Per quanto siano robuste le argomentazioni, non tutto quadra; possiamo veramente buttar via la migliore pedagogia del ‘900, Dewey, Freinet, Freire (per citare solo alcuni nomi), per affidare la consistenza e la qualità della trasmissione del sapere alla capacità del docente (magari “innata”), al suo “carisma” – al sapere che affascina – come sostiene Massimo Recalcati (“L’Ora di lezione” Einaudi 2014)? Probabilmente ha ragione E. Amatulli quando sostiene che la “percezione (…) è che qualsiasi riforma senza ingenti investimenti è destinata all’insuccesso, al fallimento, e la 107 non è da meno: come ci si può illudere di promuovere inversioni di rotta a costo zero? (…) Si sono cambiati i linguaggi, ma la scuola non si è sostanzialmente modificata, si rigenera identica a se stessa, svuotando o appiattendo ogni assunzione linguistica” (pag. 220); e forse ha ragione anche Asor Rosa, citato da G. Carosotti, quando dice che “nemmeno Bottai e il fascismo riuscirono a cambiare l’istituzione scuola” (pag. 152).

Certamente le riforme quadro definiscono un’epistemologia, un progetto (fosse anche destrutturante) ma, senza investimenti, nel corpo vivo dell’istituzione non penetrano. Quel che più pesa e andrebbe considerato, anche più delle pedagogie e delle ideologie sottese alle riforme, è piuttosto il pesante disinvestimento economico-finanziario sul fronte istruzione/educazione/formazione; questa considerazione richiama un’ulteriore domanda che attraversa il testo, con risposte talvolta diverse: se la “scuola del XXI secolo” è una scuola che accentua le differenze di classe, se si è passati ad un sistema che tende a spostare sul privato la “domanda” di istruzione qualificata, relegando il servizio pubblico a servizio assistenzialistico e “di cura”. Ed è ancora sull’asse finanziario che troviamo la risposta: si può certamente dibattere di metodologie e modelli organizzativi, ma rimane sempre determinante quanto le società investono concretamente nei sistemi scolastici. In assenza di strumenti e personale adeguato in numero e qualità, qualsiasi pedagogia non può che fallire nei suoi obiettivi. Il grosso problema rimane quello degli investimenti che, tra le altre cose, depauperando la scuola pubblica favorisce di certo i flussi verso il privato.

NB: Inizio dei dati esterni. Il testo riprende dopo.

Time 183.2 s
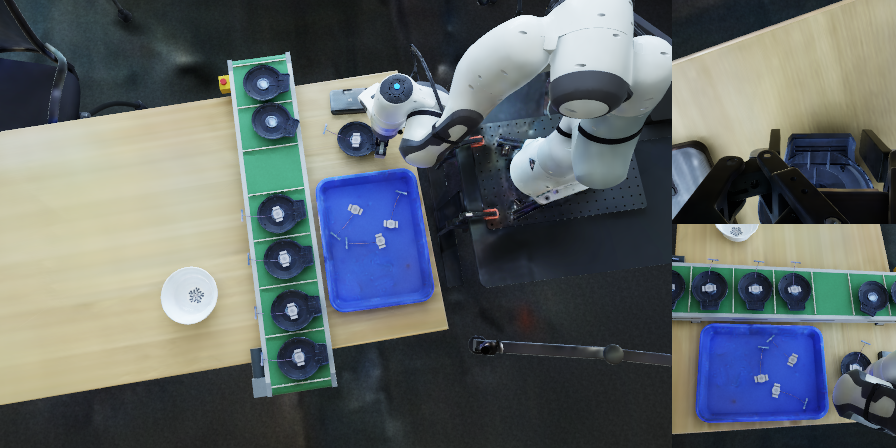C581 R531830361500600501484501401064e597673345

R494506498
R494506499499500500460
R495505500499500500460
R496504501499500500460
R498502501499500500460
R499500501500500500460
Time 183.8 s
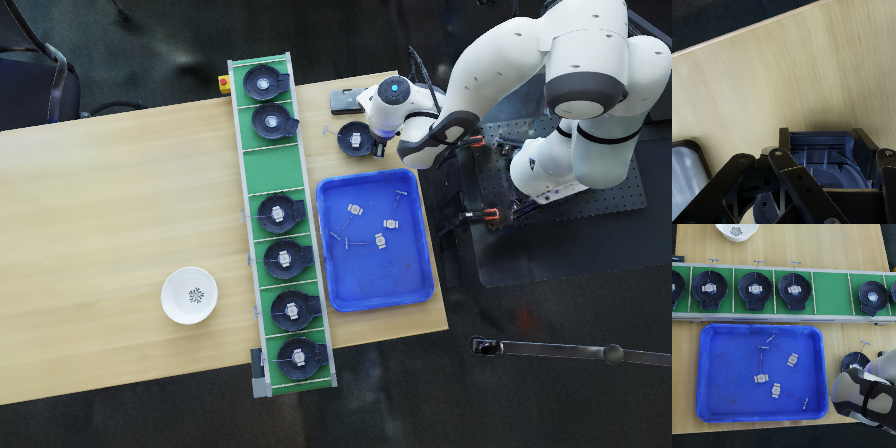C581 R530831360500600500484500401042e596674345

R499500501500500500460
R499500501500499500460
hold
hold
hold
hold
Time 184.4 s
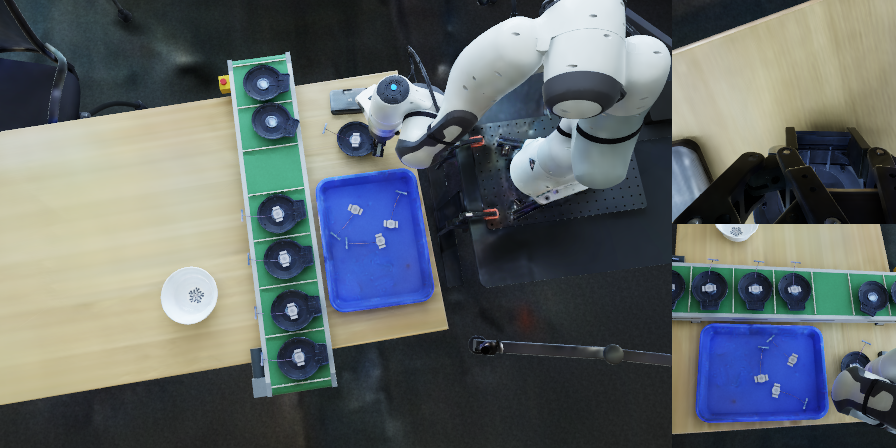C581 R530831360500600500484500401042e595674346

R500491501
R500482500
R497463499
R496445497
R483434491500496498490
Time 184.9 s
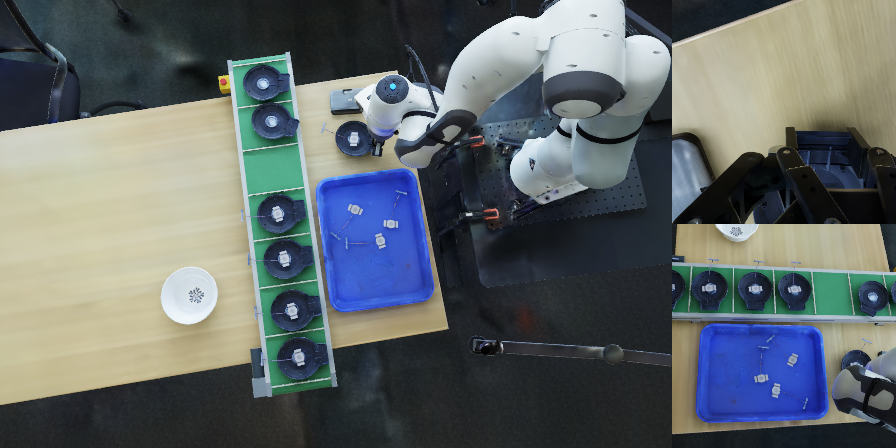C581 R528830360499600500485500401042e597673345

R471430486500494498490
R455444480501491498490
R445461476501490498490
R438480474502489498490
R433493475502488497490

Tirando le somme, come ricorda T. Tussi, “la questione del ‘come fare scuola’ per combattere l’ignoranza e le disuguaglianze sociali resta ancora in piedi” (pag. 114).

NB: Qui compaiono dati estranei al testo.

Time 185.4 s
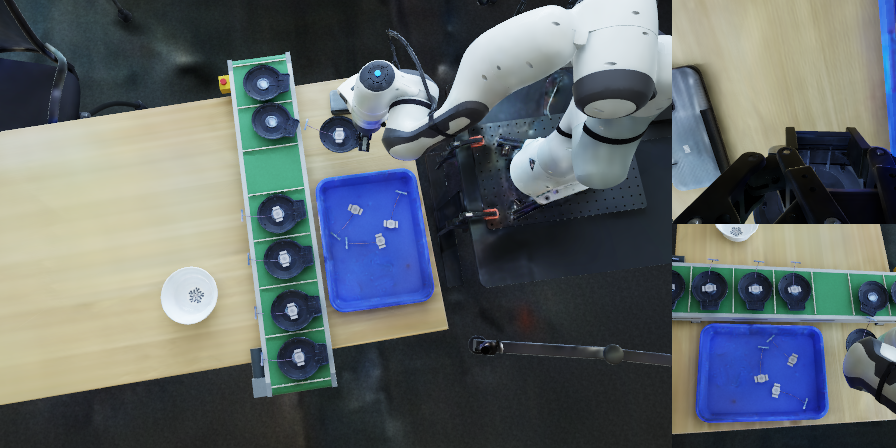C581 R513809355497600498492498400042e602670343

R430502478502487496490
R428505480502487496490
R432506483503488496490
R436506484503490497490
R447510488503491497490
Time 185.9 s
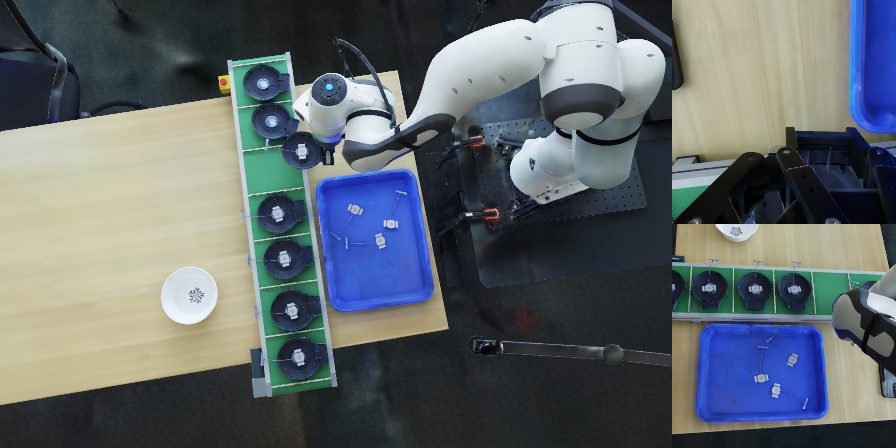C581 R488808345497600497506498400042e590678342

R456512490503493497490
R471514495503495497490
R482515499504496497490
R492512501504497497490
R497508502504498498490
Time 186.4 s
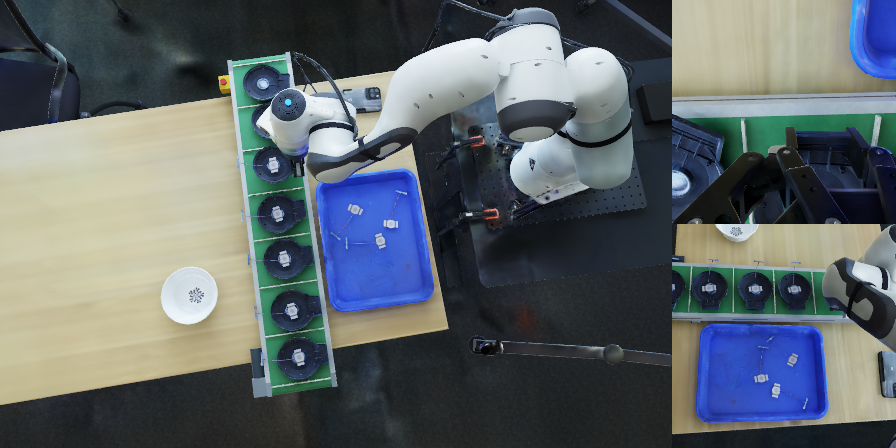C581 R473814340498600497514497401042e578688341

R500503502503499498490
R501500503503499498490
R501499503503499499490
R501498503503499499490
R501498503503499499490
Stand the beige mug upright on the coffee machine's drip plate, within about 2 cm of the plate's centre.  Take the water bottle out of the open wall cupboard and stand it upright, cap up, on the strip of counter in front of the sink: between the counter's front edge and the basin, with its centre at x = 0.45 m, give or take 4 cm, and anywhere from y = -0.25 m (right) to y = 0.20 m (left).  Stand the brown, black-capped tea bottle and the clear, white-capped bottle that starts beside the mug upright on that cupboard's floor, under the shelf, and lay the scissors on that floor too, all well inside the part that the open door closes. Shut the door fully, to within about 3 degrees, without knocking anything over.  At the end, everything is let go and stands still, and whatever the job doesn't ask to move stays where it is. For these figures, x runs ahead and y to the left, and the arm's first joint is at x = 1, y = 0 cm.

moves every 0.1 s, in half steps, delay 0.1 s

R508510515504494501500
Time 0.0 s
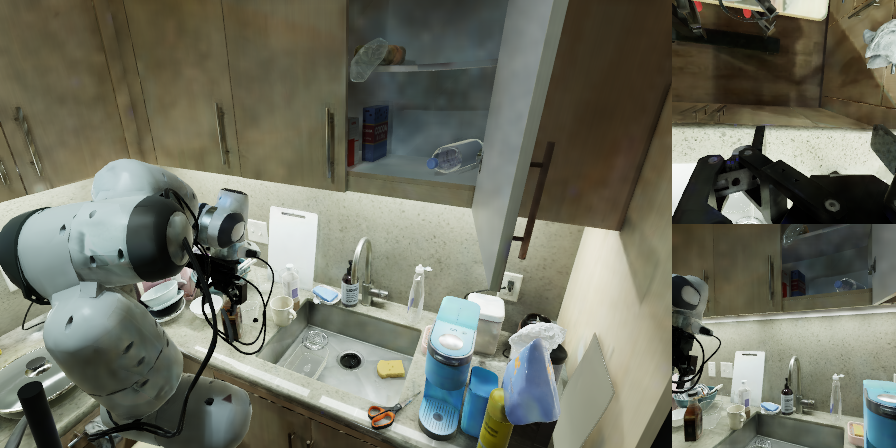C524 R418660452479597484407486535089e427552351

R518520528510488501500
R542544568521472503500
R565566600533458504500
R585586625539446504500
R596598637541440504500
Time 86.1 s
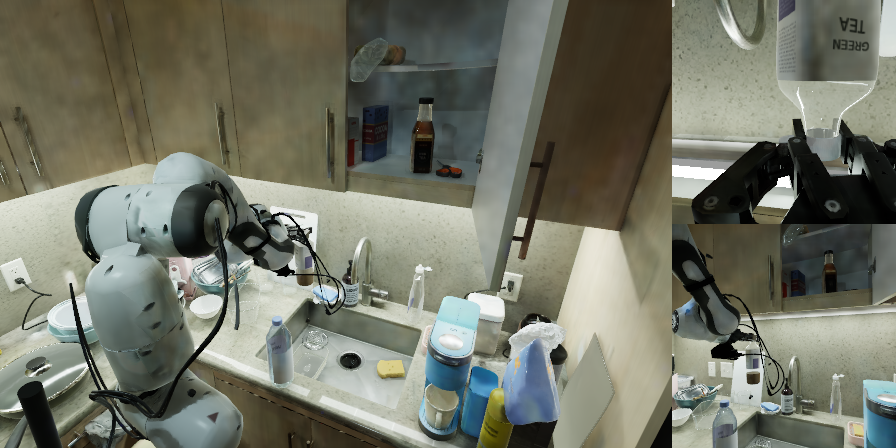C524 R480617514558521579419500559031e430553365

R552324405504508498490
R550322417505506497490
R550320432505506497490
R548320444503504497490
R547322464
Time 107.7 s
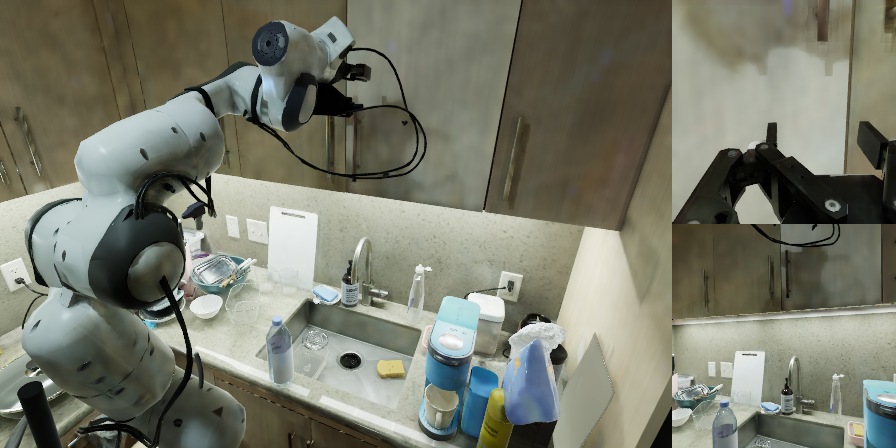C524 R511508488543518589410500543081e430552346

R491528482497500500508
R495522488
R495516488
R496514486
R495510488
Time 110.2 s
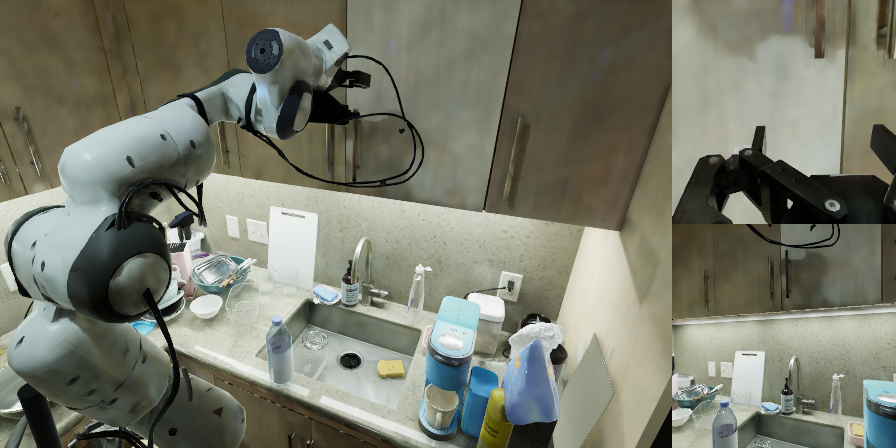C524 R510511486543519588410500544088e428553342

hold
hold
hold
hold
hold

“La scuola dell’ignoranza” è indubbiamente un importante contributo critico che ci conduce e costringe a dover definire possibili scenari: tra la distopia di Norberto Bottani (“Requiem per la scuola?”, Il Mulino 2013) per il quale perfino la didattica a distanza si prefigura come possibile “destino” liquido per l’istruzione, e l’utopia della scuola diffusa di Paolo Mottana (“La città educante”, Asterios 2017), ovvero una scuola post-fordista che esce dalla scuola/fabbrica per diluirsi nel territorio, esiste una diversa opzione che non sia la “restaurazione” di un sistema scolastico in continuità con l’impianto gentiliano? Possiamo evitare che la scuola “che un tempo era l’avamposto del futuro” si debba considerare “oggi (…) poco più di una trincea che lotta per non finire nel passato?” (A. Panico pag. 228).